Remember that relationships are more about “we,” and less about “me.”
This statement may, then, sound conflicting — but it’s not…
You don’t need to like EVERYTHING about your partner in order to love them.
“Okay James, I’m confused…”
Let’s be honest, you don’t even like everything about yourself. Nobody does.
How, then, can you expect to like every single little thing about your partner?
You don’t have to, though — you just need to accept and embrace it.
The good, the bad, and the otherwise.
The past, the present, and the future.
Decisions they’ve made, mistakes they’ve made, triumphs they’ve enjoyed.
It’s all part of them, all that made them who they are today, all that brought them into your life.
There are decisions you probably wish you’d made differently, and ones that they wish they’d made differently — but, we cannot change the past, we can only learn from it and accept that it is part of us.
It doesn’t define us, though.
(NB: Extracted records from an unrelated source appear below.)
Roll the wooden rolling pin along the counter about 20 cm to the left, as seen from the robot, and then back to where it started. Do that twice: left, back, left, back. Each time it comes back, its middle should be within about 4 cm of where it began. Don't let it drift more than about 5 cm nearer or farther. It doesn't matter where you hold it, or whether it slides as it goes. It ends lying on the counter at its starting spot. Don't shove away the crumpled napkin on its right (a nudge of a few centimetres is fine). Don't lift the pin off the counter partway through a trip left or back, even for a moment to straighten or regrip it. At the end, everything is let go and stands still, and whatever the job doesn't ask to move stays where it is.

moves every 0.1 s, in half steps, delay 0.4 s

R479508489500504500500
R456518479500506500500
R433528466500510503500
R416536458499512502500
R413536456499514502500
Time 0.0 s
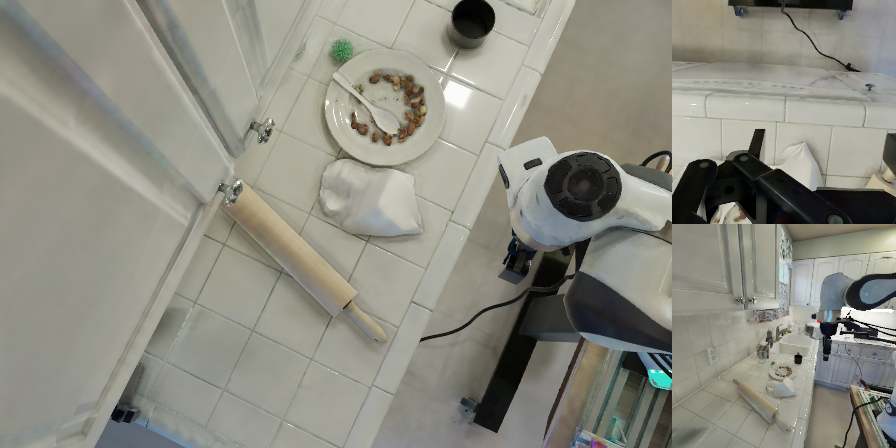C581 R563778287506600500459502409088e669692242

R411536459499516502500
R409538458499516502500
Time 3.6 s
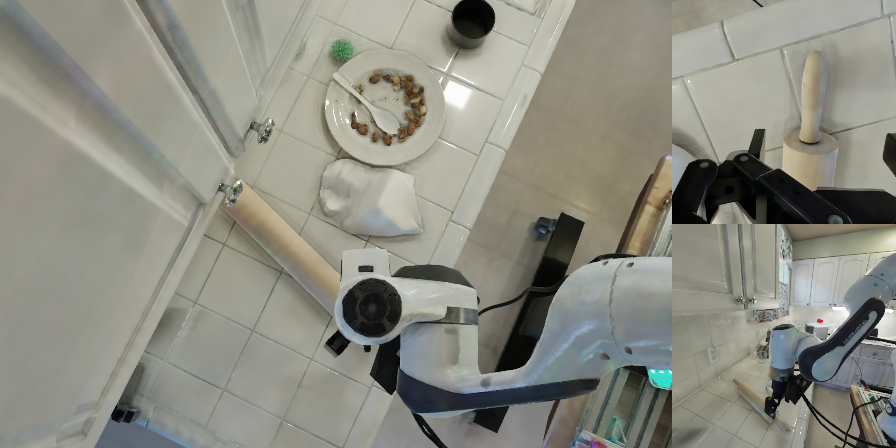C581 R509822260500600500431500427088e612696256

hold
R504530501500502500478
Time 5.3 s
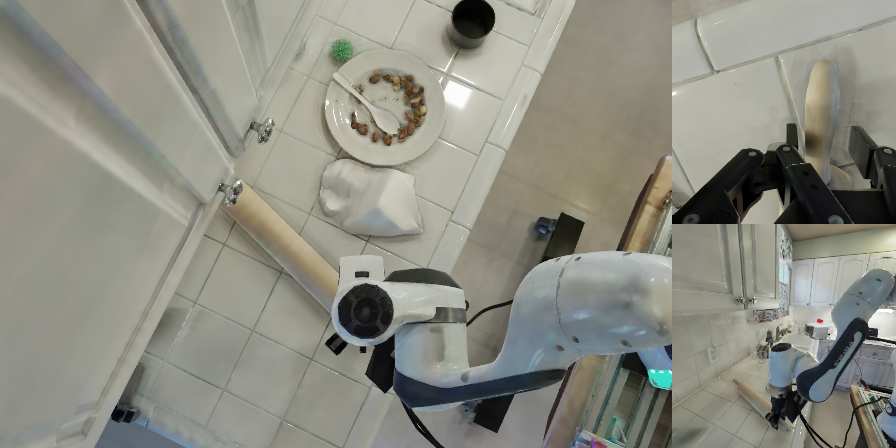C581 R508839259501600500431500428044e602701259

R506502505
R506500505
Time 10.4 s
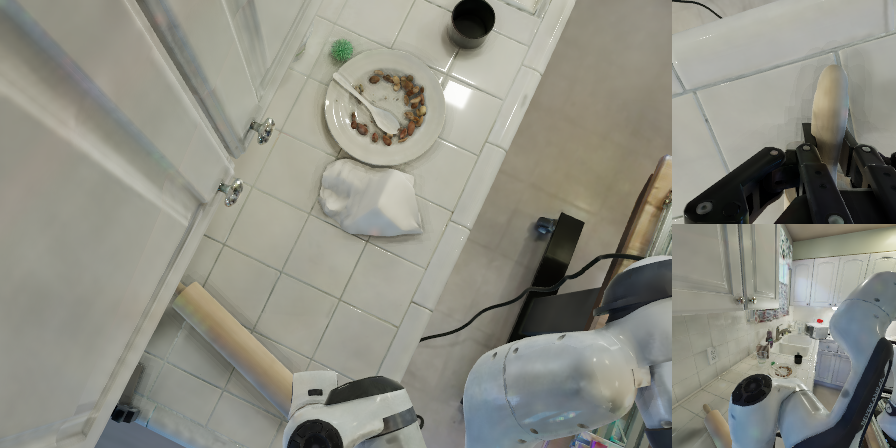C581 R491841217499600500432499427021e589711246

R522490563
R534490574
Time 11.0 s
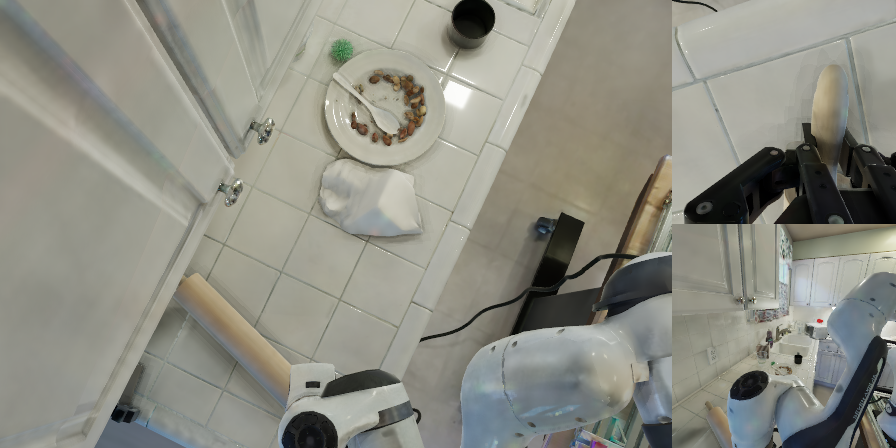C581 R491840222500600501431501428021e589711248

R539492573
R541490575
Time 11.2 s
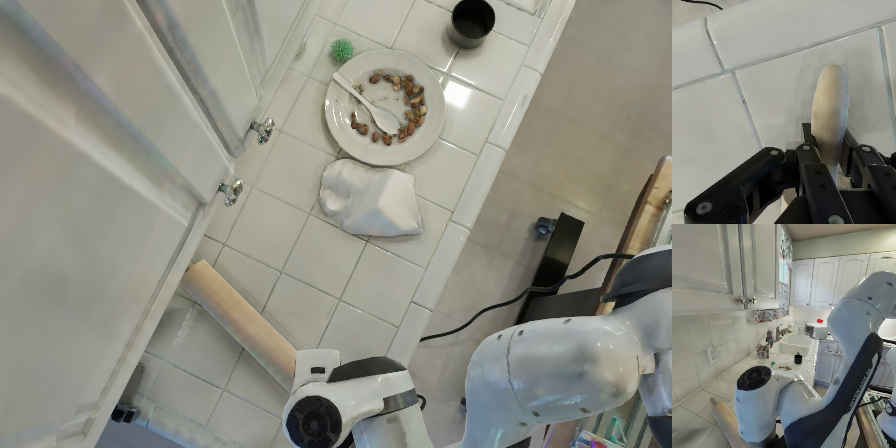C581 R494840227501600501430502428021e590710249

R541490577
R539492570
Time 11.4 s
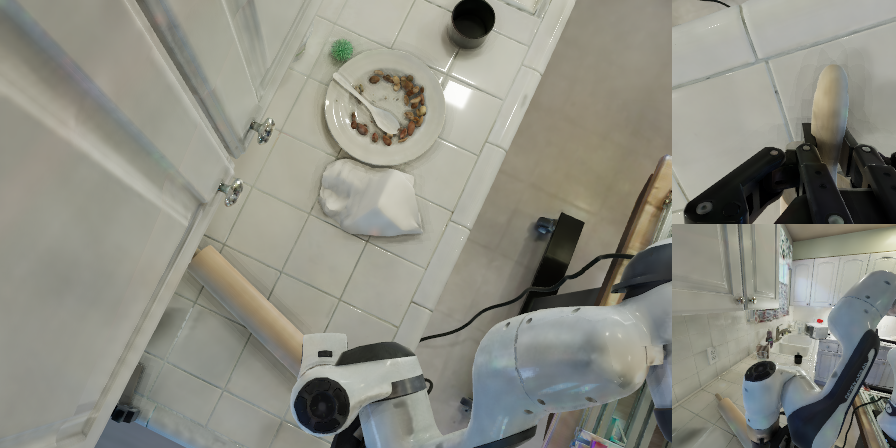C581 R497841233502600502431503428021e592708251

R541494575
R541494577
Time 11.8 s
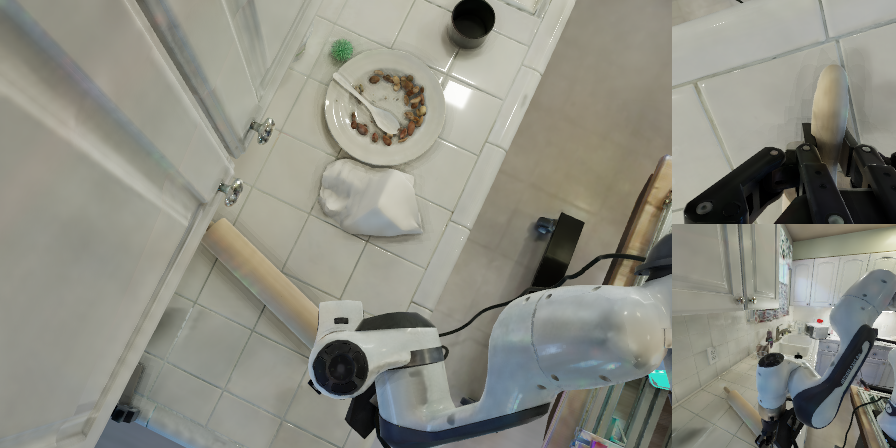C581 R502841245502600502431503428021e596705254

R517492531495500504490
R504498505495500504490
We get the opportunity to define ourselves every single day.
By suspending judgment for what someone has done in the past, probably before you were even around, you can see them through a clearer light and develop a more natural and healthy form of love.
Many people think that in order to maintain a relationship, they need to sacrifice parts of themselves.
Sacrifice wants, needs, desires, ambitions, dreams, hobbies, passions…
In reality, just the opposite is true — or at least, it should be.
If you start sacrificing the things that make you, well…, you’re quite literally taking away some of the things that drew your partner to you in the first place.
They fell in love with how ambitious you were. How driven you were. How you lit up when you did the things you loved.
Why, then, would they want that part of you to go away?
Sacrificing parts of yourself can make you less happy, less vibrant, and less connected to yourself and the people around you.
How can you build a strong and healthy relationship off of that foundation?
You can’t, and a good partner wouldn’t ask you to.